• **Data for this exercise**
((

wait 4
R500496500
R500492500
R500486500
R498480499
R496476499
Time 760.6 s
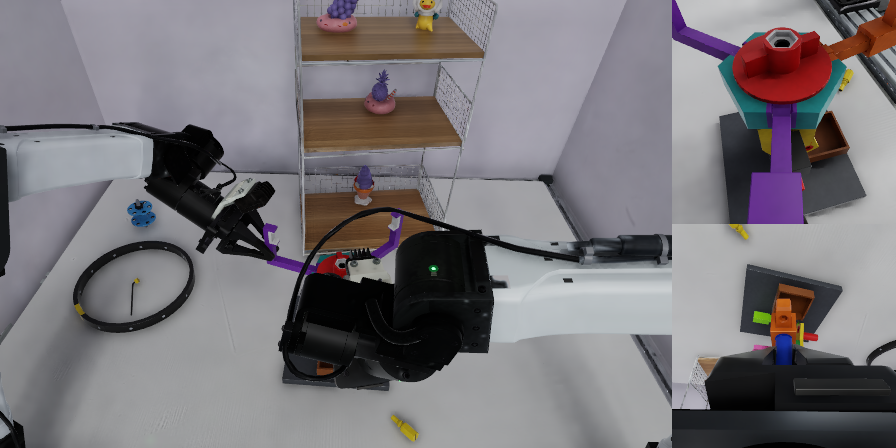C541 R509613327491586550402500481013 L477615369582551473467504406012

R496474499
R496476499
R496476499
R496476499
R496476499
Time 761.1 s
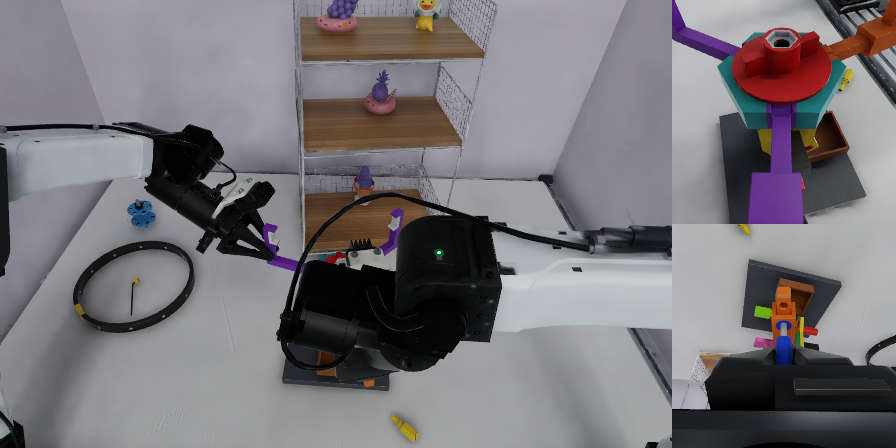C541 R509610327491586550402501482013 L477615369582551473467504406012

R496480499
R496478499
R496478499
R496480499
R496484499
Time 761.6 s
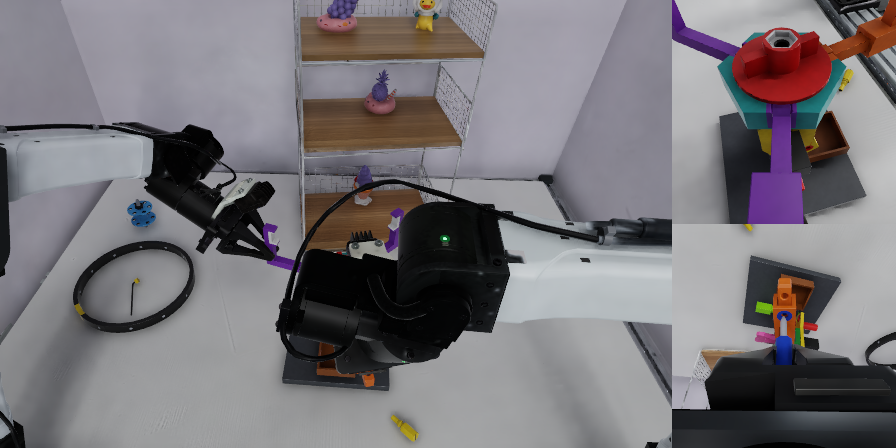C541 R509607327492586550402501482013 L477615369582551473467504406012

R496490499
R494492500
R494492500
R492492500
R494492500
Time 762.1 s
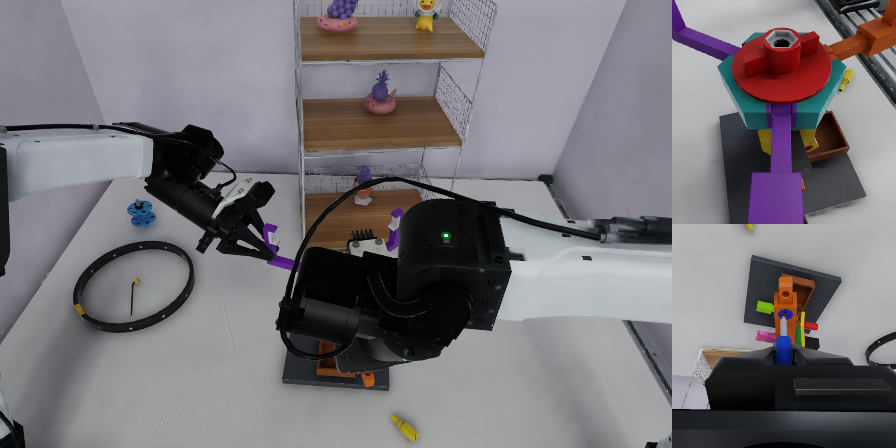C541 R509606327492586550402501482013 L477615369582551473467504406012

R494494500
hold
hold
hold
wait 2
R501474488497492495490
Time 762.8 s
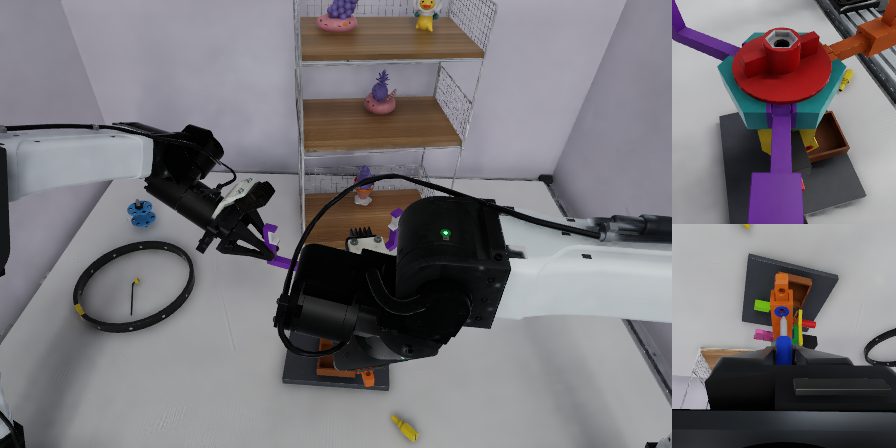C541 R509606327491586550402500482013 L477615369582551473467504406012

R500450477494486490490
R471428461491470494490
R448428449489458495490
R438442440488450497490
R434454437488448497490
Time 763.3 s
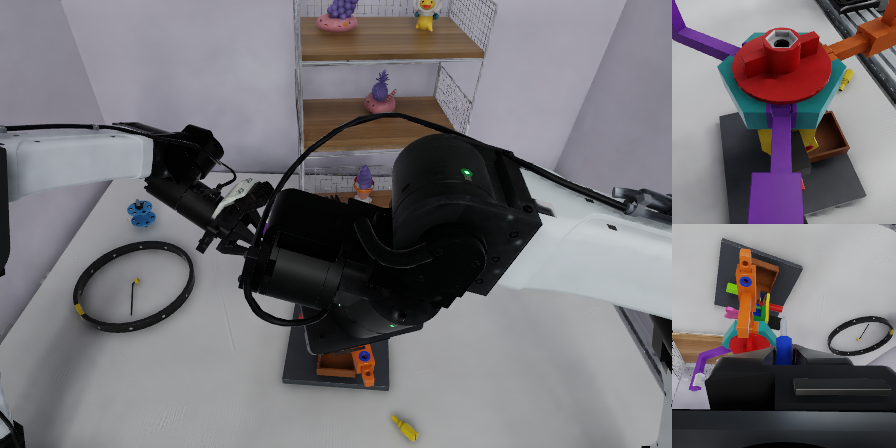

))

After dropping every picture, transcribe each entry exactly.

wait 4
R500496500
R500492500
R500486500
R498480499
R496476499
Time 760.6 s
C541 R509613327491586550402500481013 L477615369582551473467504406012

R496474499
R496476499
R496476499
R496476499
R496476499
Time 761.1 s
C541 R509610327491586550402501482013 L477615369582551473467504406012

R496480499
R496478499
R496478499
R496480499
R496484499
Time 761.6 s
C541 R509607327492586550402501482013 L477615369582551473467504406012

R496490499
R494492500
R494492500
R492492500
R494492500
Time 762.1 s
C541 R509606327492586550402501482013 L477615369582551473467504406012

R494494500
hold
hold
hold
wait 2
R501474488497492495490
Time 762.8 s
C541 R509606327491586550402500482013 L477615369582551473467504406012

R500450477494486490490
R471428461491470494490
R448428449489458495490
R438442440488450497490
R434454437488448497490
Time 763.3 s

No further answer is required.